Any feedback on this approach would be helpful!

JackWolf69 · August 29, 2025, 1:01am

Your skillset setup looks solid and follows the right logic. Extract content first, process visuals, merge everything, then generate embeddings - makes perfect sense. One heads up from working with similar pipelines: running OCR and ImageAnalysis on every single image can hit performance hard. Some images are just decorative or don’t have meaningful text worth processing. You might want to add filtering logic to skip OCR on obvious decorative images.

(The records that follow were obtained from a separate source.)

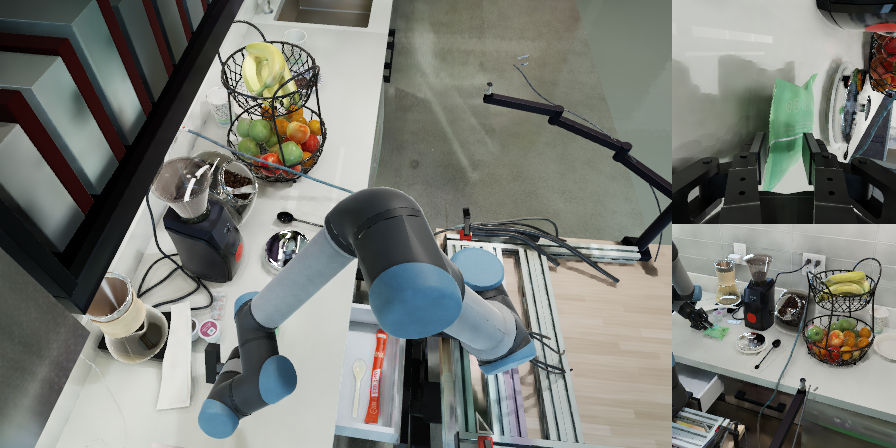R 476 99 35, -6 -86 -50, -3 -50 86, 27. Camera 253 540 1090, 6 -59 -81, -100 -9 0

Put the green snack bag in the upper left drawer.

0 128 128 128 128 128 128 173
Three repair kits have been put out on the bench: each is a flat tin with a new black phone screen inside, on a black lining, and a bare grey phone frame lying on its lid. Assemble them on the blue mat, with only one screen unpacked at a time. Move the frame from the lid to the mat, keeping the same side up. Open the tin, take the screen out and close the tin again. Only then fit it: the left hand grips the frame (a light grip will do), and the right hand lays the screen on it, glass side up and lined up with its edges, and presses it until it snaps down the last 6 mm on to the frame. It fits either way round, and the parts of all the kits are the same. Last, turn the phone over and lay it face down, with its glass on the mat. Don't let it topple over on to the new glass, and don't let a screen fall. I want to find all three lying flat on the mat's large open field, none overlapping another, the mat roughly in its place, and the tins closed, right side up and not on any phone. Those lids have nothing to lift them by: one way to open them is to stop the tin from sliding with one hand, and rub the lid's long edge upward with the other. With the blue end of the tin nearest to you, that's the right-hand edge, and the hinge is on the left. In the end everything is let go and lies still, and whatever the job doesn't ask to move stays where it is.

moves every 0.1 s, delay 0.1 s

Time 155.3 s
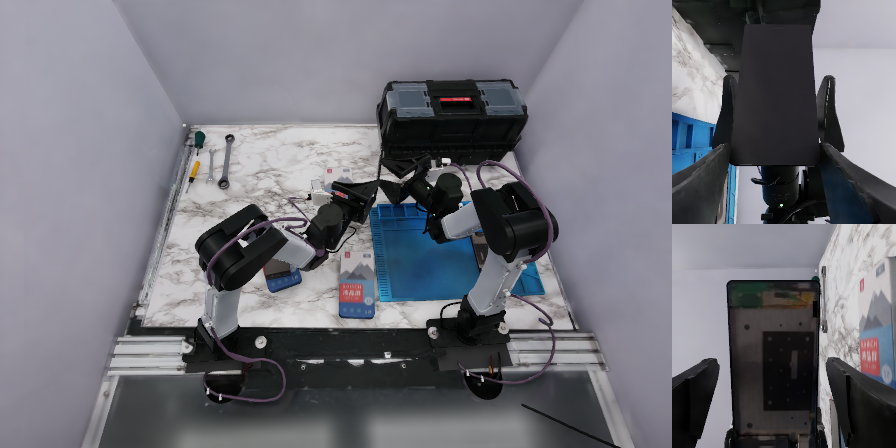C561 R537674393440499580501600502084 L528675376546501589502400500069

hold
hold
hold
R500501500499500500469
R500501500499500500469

Your 2500 character chunk size works great with Ada-002, but you may need to tweak the overlap based on your docs. I’ve found technical documents need higher overlap (200-250 characters) to keep context intact, especially with tables or structured content that splits weird. Really like the dual merge approach - separating OCR text from image descriptions gives you way better control over the final structure.